Mental Health Experts, Educators, Community Come Together for Conversation About Toxic Stress
06/09/2023 -
Two nationally recognized experts helped lead a conversation organized by the Sonoma County Office of Education about childhood trauma and toxic stress, their effects on educational outcomes, and resilience and healing.
Former California surgeon general Dr. Nadine Burke Harris led off Thursday’s event in Rohnert Park, called Conversations in Community, by detailing her work around what are known as adverse childhood experiences, and how they can affect a range of health and educational outcomes.
The reason these experiences have such a wide range of effects on developing children is because of the way our bodies respond to stress, said Burke Harris, who lives in Sonoma County. Early humans’ stress responses tended to be related to rare, imminent threats to physical safety, such as from a predator like a bear, she said. But children who experience toxic stress in the form of adverse childhood experiences have their stress responses triggered repeatedly.
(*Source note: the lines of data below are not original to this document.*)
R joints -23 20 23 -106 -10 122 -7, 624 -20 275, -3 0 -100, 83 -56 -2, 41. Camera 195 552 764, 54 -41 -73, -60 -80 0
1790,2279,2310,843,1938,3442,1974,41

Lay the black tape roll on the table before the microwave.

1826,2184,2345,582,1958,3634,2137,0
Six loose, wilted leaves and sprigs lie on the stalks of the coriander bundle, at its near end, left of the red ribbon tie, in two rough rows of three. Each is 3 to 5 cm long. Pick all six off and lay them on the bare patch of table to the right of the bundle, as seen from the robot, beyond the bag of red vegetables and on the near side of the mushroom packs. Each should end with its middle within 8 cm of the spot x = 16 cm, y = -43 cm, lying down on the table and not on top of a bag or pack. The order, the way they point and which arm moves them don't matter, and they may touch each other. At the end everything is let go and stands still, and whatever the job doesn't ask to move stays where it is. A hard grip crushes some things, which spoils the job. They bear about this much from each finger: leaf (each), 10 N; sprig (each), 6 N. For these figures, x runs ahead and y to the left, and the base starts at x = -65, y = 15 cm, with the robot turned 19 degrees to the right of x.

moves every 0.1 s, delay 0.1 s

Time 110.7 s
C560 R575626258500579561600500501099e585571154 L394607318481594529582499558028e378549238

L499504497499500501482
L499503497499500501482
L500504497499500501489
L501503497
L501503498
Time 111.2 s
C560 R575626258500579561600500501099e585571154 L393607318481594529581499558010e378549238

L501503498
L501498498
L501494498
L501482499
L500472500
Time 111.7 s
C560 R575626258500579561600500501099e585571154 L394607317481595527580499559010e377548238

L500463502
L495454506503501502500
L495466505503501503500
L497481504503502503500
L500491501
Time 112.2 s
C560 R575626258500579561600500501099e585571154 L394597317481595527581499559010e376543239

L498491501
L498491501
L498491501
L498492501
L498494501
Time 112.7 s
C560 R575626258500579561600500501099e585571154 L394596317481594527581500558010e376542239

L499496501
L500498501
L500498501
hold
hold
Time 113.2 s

“The problem is what happens when the bear comes home every night,” Burke Harris said. “And this biological response that was designed to be activated once in our lives to save us from a mortal threat happens over and over and over.”
Adverse childhood experiences fall into 10 categories, including experiences such as being exposed to substance abuse, mental illness, or various forms of abuse, as well as having a member of a family who is incarcerated. Research has found that the more different types of such experiences a child is exposed to, the greater their risk is for homelessness or substance abuse, as well as physical outcomes such as heart disease, cancer, or Alzheimer’s, Burke Harris said.
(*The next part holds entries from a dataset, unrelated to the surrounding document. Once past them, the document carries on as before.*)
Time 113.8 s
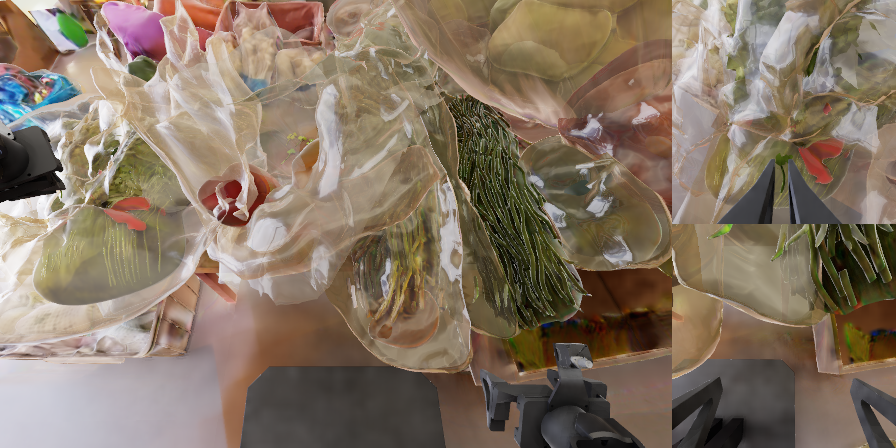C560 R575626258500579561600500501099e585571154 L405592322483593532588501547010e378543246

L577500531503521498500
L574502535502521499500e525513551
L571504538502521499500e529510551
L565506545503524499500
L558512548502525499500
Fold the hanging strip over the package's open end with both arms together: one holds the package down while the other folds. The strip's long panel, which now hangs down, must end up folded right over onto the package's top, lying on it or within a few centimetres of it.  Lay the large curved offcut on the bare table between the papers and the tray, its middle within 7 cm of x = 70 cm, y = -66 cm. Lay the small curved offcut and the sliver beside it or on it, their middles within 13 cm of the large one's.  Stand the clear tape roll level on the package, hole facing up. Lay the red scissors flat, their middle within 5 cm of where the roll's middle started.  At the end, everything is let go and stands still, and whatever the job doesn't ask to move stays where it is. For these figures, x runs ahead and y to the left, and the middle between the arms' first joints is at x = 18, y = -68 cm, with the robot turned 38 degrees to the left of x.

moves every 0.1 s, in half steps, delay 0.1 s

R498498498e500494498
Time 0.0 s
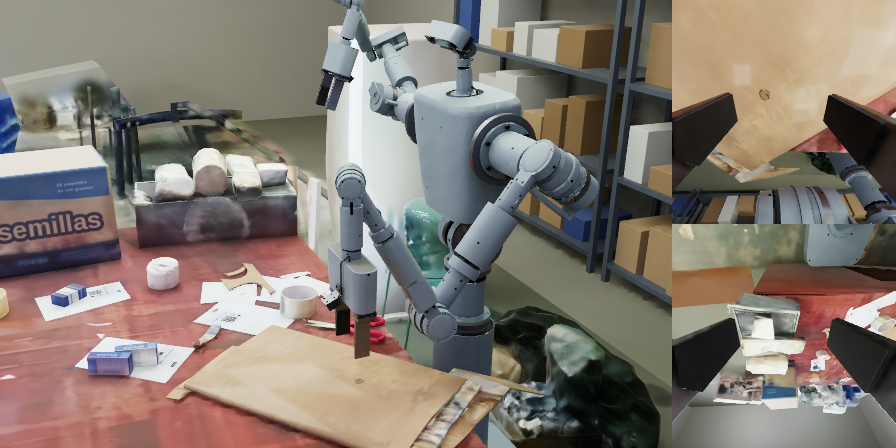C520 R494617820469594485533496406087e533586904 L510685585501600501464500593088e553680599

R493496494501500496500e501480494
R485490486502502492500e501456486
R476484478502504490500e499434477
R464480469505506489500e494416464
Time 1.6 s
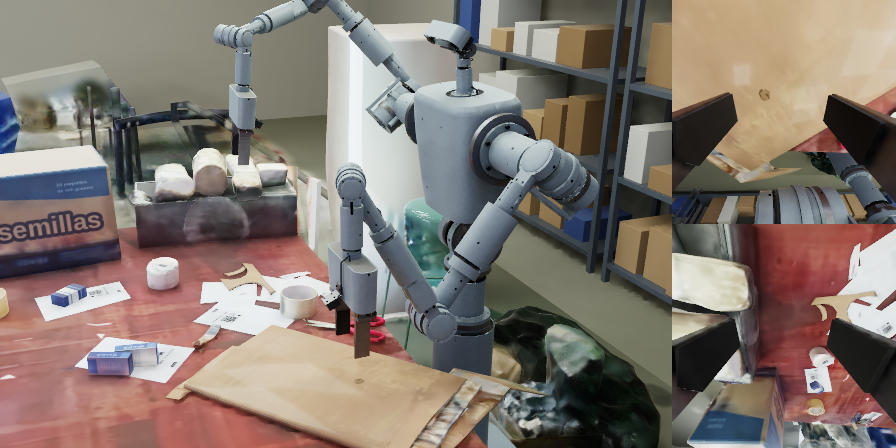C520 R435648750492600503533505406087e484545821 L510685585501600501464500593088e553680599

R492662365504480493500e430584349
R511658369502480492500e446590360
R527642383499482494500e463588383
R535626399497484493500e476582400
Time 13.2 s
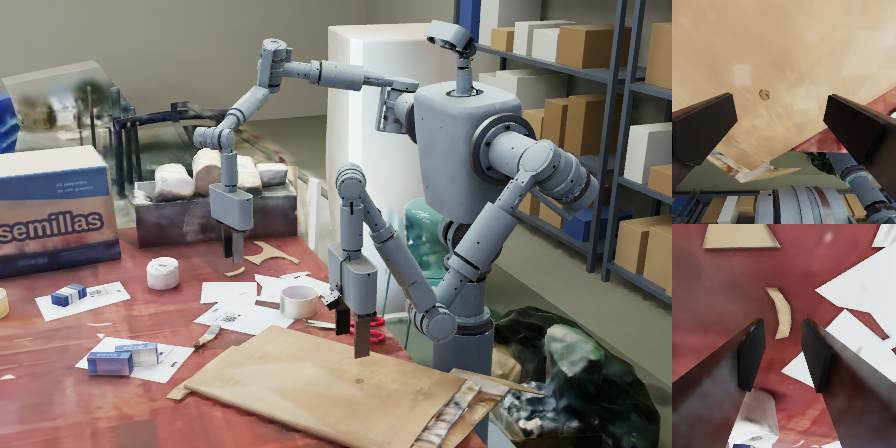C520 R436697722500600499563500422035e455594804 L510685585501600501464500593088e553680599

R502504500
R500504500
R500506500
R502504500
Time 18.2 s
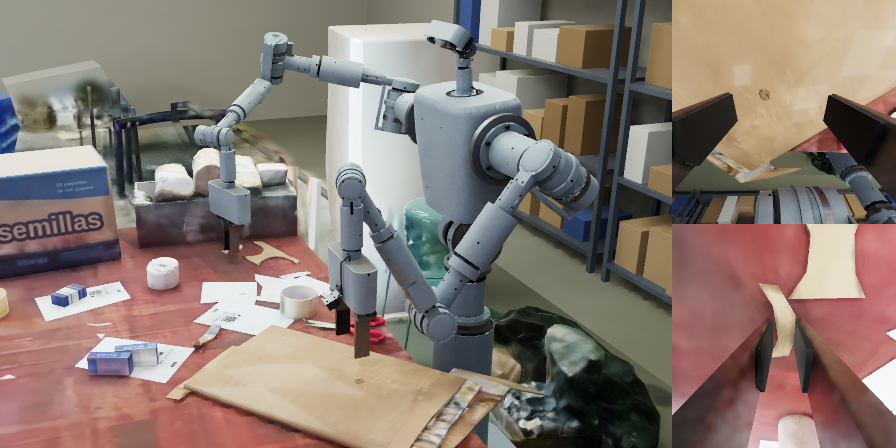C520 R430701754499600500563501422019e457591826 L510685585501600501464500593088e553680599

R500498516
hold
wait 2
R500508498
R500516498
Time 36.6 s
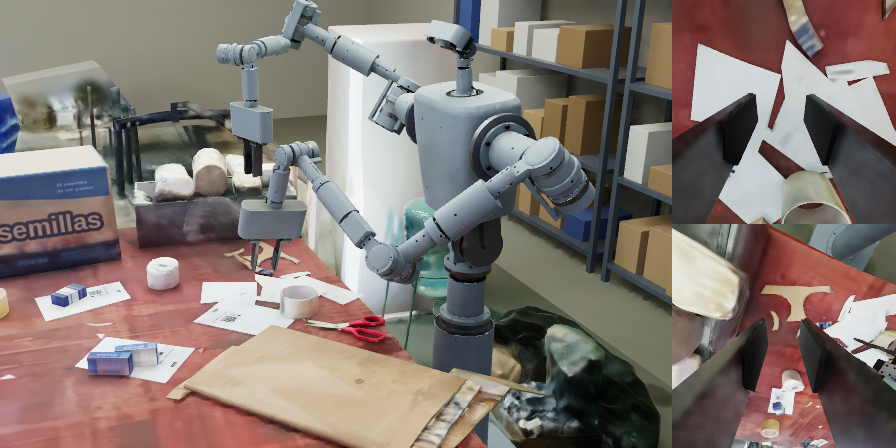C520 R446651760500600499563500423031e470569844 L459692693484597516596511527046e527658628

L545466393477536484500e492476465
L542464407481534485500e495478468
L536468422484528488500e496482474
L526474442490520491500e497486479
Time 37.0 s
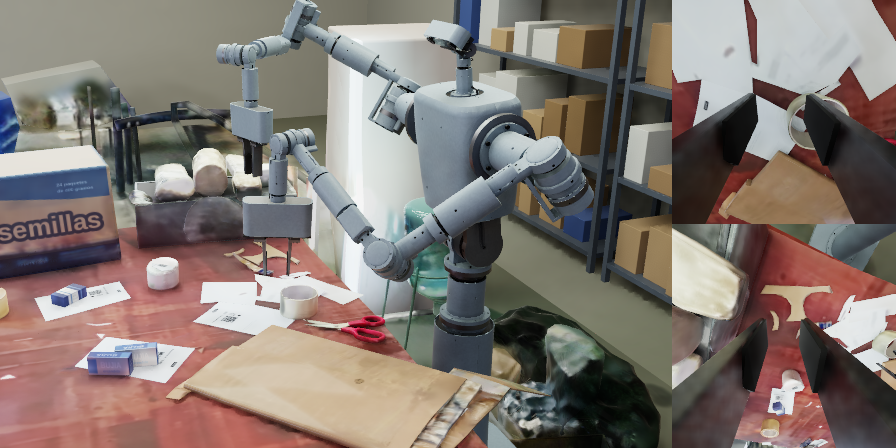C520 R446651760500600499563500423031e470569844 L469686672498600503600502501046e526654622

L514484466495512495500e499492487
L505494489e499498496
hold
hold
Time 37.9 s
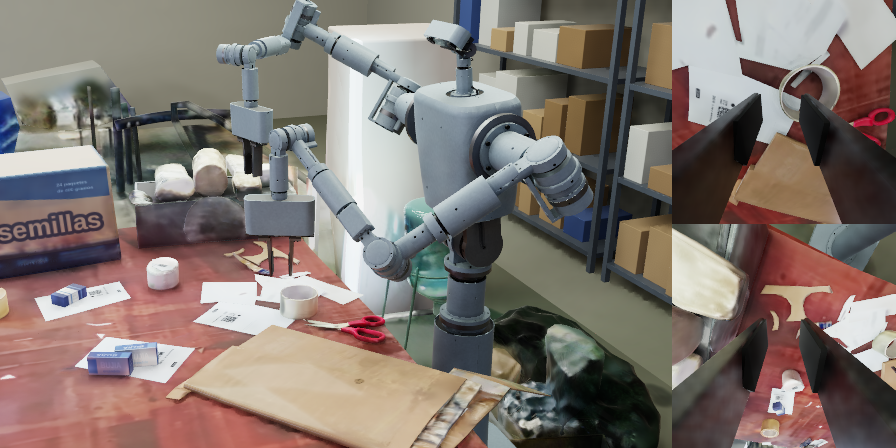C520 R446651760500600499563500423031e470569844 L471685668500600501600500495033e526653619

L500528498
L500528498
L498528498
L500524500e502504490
Dr. Bruce Perry, a best-selling author who specializes in neurobiology and spoke via Zoom, discussed the ways in which childhood trauma can manifest in the classroom, creating symptoms similar to attention deficit hyperactivity disorder. Students with adverse childhood experiences may require a greater number of repetitions of classroom content than their peers, which means it becomes easier for them to fall behind in school, he said.
In her opening remarks, Sonoma County Superintendent of Schools Dr. Amie R. Carter addressed the numerous collective traumas the region’s schoolchildren have experienced since 2017, from large scale natural disasters such as wildfires and floods, to the COVID-19 pandemic, and social issues such as racial injustice and widening economic disparities. She said both Burke Harris’s and Perry’s work had greatly informed her approach as an educator and administrator.
“My brain was being cracked open,” she said of her first exposure to this research and why she wanted to bring the two experts together for a conversation. “It was offering me a whole new way to address what I saw in (students’) behaviors and what I saw in our educational system.”
Both Burke Harris and Perry emphasized the important role educators and people who work in schools can play in combating and mitigating the impacts of toxic stress. Even though educators are not mental health professionals, they have the ability to create safe, stable, and nurturing relationships and environments when students are at school, which have been shown to be the best way to reduce stress levels.
“You don’t have to do it all,” Burke Harris told the educators and school staff among the audience of about 300. “But when you have the foundational understanding, when we are all on the same page about what we’re doing … then we can make a profound change in the outcomes for our kids.”
Burke Harris’s and Perry’s keynote speeches were followed by a joint conversation in which they addressed questions from the community, including what tangible actions might help foster the environments that students need to feel safe and supported. Each emphasized the need for more, deeper engagement with students and school families.
“Many of the kids who struggle the most in school have parents who struggled in schools,” Perry said. “The adults don’t feel safe or welcome at school.” He emphasized the need to work to bring those families into the school community because, “We know that the more adults who are in the school, the more it feels like a community space.”
Each speaker also emphasized the need to recognize and respond to the needs of teachers, who have been exposed to many of the same community and social traumas as their students.
Thursday’s Conversations in Community was the first of several planned events around the subject of youth mental health. Participants were invited to take home a copy of a recent book by either Burke Harris or Perry. People who work in educational settings will be invited to the next event, a book discussion, on Aug. 2 at the Sonoma County Office of Education.